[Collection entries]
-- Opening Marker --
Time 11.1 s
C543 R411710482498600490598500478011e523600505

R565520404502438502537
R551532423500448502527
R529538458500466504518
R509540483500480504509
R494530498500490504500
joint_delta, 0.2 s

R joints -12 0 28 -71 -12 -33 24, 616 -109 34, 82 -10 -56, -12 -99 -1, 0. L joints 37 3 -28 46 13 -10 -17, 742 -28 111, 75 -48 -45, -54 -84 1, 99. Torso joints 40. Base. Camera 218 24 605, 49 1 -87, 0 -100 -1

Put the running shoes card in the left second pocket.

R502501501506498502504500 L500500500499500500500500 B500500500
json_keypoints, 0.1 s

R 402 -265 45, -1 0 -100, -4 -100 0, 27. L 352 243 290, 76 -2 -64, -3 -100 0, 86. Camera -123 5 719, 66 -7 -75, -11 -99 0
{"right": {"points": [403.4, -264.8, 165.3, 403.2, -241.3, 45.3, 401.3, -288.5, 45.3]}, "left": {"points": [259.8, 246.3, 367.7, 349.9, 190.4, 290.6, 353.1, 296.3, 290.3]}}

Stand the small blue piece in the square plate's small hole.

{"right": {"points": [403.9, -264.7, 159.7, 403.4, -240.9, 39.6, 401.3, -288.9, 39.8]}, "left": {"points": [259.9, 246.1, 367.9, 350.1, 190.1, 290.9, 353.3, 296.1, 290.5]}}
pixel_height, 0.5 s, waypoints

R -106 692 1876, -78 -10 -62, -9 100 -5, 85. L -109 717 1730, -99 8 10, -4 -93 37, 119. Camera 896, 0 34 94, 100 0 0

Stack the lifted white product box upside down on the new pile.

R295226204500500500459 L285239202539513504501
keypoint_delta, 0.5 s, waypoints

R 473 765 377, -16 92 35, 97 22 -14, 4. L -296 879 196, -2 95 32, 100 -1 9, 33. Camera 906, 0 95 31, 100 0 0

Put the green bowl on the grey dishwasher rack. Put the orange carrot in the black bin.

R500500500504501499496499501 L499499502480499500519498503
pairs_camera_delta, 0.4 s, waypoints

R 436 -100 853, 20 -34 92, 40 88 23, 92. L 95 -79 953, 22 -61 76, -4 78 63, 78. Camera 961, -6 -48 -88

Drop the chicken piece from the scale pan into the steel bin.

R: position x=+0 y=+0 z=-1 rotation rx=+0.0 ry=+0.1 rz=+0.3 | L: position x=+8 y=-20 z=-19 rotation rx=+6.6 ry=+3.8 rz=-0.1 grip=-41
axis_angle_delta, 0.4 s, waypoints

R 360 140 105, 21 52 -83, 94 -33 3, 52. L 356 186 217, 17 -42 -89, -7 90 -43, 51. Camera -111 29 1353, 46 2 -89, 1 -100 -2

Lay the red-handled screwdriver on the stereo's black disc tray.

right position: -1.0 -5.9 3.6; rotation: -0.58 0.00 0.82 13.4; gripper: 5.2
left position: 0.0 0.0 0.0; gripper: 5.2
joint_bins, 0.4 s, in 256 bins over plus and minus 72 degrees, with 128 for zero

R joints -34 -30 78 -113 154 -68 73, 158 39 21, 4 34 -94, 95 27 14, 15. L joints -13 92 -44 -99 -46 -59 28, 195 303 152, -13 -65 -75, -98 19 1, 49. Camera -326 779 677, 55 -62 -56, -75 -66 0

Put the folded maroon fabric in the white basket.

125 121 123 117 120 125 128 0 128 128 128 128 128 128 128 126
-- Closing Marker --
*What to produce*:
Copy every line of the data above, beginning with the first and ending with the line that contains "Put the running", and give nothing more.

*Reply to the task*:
Time 11.1 s
C543 R411710482498600490598500478011e523600505

R565520404502438502537
R551532423500448502527
R529538458500466504518
R509540483500480504509
R494530498500490504500
joint_delta, 0.2 s

R joints -12 0 28 -71 -12 -33 24, 616 -109 34, 82 -10 -56, -12 -99 -1, 0. L joints 37 3 -28 46 13 -10 -17, 742 -28 111, 75 -48 -45, -54 -84 1, 99. Torso joints 40. Base. Camera 218 24 605, 49 1 -87, 0 -100 -1

Put the running shoes card in the left second pocket.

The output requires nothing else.